Al poco rato los efectos del vino de jade y jaspe desaparecieron y Mono se dio cuenta de que se había portado muy mal, así que puso pies en polvorosa y se precipitó a regresar a la Gruta de la Cortina. Los ejércitos del cielo se lanzaron en su persecución y tuvo lugar una gran batalla, a pesar de lo cual nadie logró derrotar a Mono. Una de las deidades que visitó al Emperador de Jade para interesarse por el futuro banquete fue Bodhissatva Guanyin, la diosa de la misericordia. El Emperador de Jade le contó el desastre que el mono había causado, y ella le sugirió que enviara llamar a su sobrino Erlang, único dios suficientemente fuerte como para vencer a Mono. Y así fue: después de una larga lucha, Erlang se hizo con el animal, lo ató de pies y manos y se lo llevó al cielo.

Laozi propuso que lo mataran quemándolo con el crisol donde él preparaba los filtros. Los dioses lo encerraron allí, pero tras haber comido tantos melocotones y bebido los preparados del santo taoísta, Mono estaba más firme que nunca en el camino de la inmortalidad. De modo que, cuando los dioses abrieron la puerta para constatar su muerte, él, que apenas se había chamuscado algo de pelo y que por el contrario había redoblado sus fuerzas, saltó sobre ellos, garrote en la mano, y prosiguió la lucha con más fiereza que antes.

Entonces, el mismo Buda acudió a ver cuál era el motivo de aquella conmoción y se rió de las bufonadas de Mono, y tomándolo en la inmensa palma de su mano, le dijo:
- Si puedes saltar fuera de la palma de mi mano, gobernarás todo el universo. Si no lo logras, regresarás a la tierra donde pagarás por todo lo que has hecho, antes de poder alcanzar la inmortalidad.

Mono pensó que era muy fácil saltar fuera de la mano de Buda, ya que le parecía que no medía más de un zhang, y él era capaz de pegar un brinco de más de diecisiete mil li.
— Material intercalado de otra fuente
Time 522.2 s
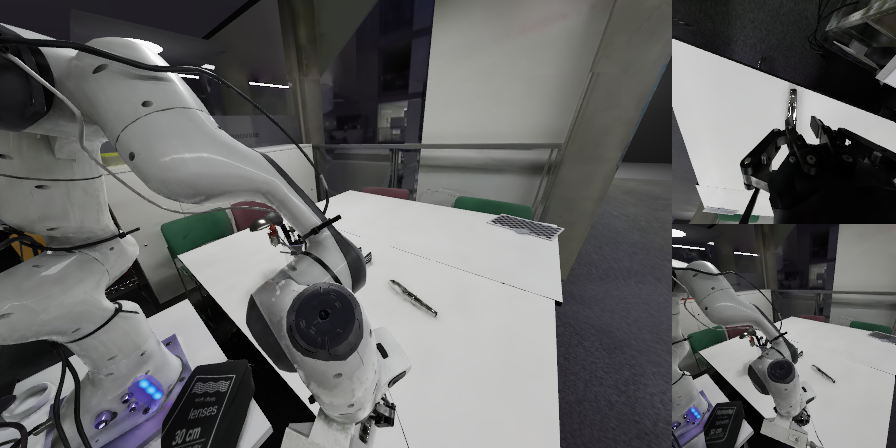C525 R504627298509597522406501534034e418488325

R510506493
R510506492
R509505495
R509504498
Así que después de dar unas vueltas para reunir energía dio un salto y se encontró delante de cinco pilares. Para probar que había estado allí se arrancó un pelo, lo convirtió en un pincel y escribió su nombre en uno de los pilares: “Gran sabio, igual al Cielo, estuvo aquí.” Luego orinó debajo del pilar y regresó muy satisfecho.
- He estado en el fin del mundo –dijo a Buda envaneciéndose de su proeza.
- ¡Qué tontería! –le dijo Buda-, no te has movido de la palma de mi mano. Si quieres mira tu escritura en mi dedo.
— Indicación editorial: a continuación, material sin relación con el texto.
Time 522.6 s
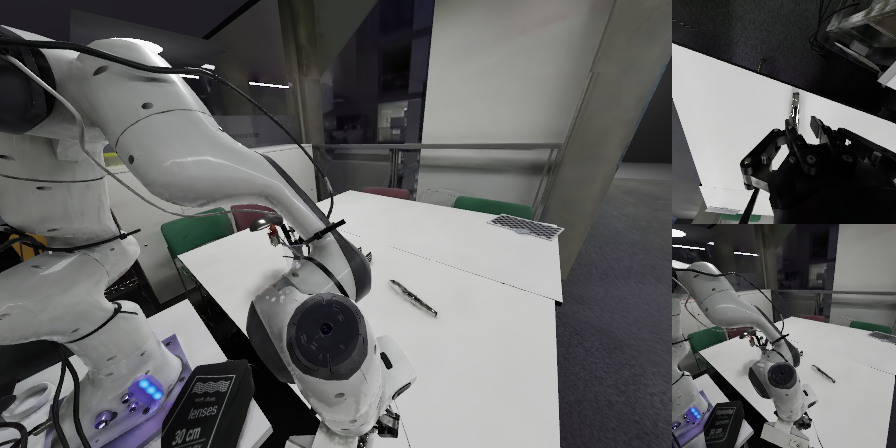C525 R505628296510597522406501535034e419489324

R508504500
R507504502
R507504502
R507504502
Mono miró, vio su caligrafía y comprendió que los cinco pilares rojos no eran otra cosa que los dedos de Buda. Dándose cuenta de que nunca podría vencerle, intentó huir, pero la mano de Buda se cerró sobre él. Los cinco dedos se convirtieron en los cinco elementos(tierra, aire, fuego, agua y madera), creándose una montaña en cuyo seno Mono quedó perfectamente aprisionado. Buda, además, puso un sello con palabras mágicas sobre la grieta por donde el prisionero intentaba sacar la cabeza, y las palabras decían: “Quédate aquí hasta que hayas expiado tus pecados. Cuando esto haya sucedido, alguien vendrá a rescatarte.” Y Mono se tuvo que quedar allí.